After we got our fuel and safely departed the fuel dock, the boys decided I needed to go to the hospital. Drained from the previous events, I was reluctant to even leave the boat given my state, but I knew it was for the best. I was in quite a bit of pain and my arm was swelling really fast. Disappointed in myself for acting so poorly under heightened circumstances, I decided it was wise to listen to their orders as they helped me get to shore. Fortunately, the experience was uneventful and after x-rays, I was lucky to get away with a tiny fracture in my joint that would only require me wearing little sling until I felt better. I was very lucky given the nature of the accident and I humbly took the abuse that I rightly deserved from the other crew members.
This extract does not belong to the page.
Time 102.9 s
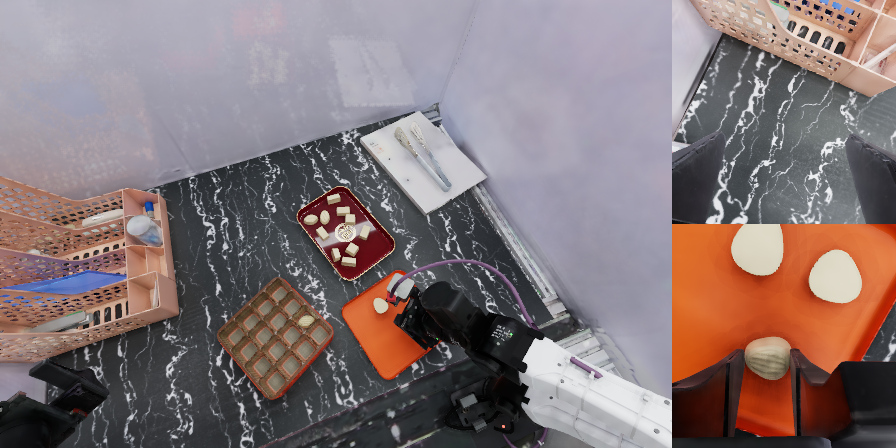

Finally fueled up, we spent one last night in the company with our cruiser friends and made an early departure the following morning. We were heading to an island NW called Eiao to wait for a clear in the weather to begin our long passage. It was a fair motor across taking us roughly 18 hours and arriving at the unfavorable hour of midnight. Still trying to get used to the rocky motion of the un-stabilized boat, we had yet another little hiccup in our travels. While cooking dinner, a knife flew off the counter top and sliced open Mike’s leg just adjacent to his Achilles tendon. While gushing blood and trying to hold on for dear life, I got to see Mike’s rendition of the “owie dance” that evening. We patched him up and carried on with our trip preparing to anchor only with the faint light of the moon. The anchorage was tricky to maneuver in the dark, but Mike did a great job. Tuckered out, we crawled into our beds that evening and slept soundly.
We spent another day in Eiao waiting on a weather window which gave us a chance to explore a little. There was not much to offer on the desolate, uninhabited island, but at least we had a chance to check it out. On July 30th, we finally pulled up anchor and began our passage across the Pacific. Our route remained unknown at the moment, but we knew we at least were headed NE. The next few days would give us a better idea of where we were headed and roughly how long it would take. With adjustment, we all fell into our routine of 4 hour watches and hoped for an uneventful passage across.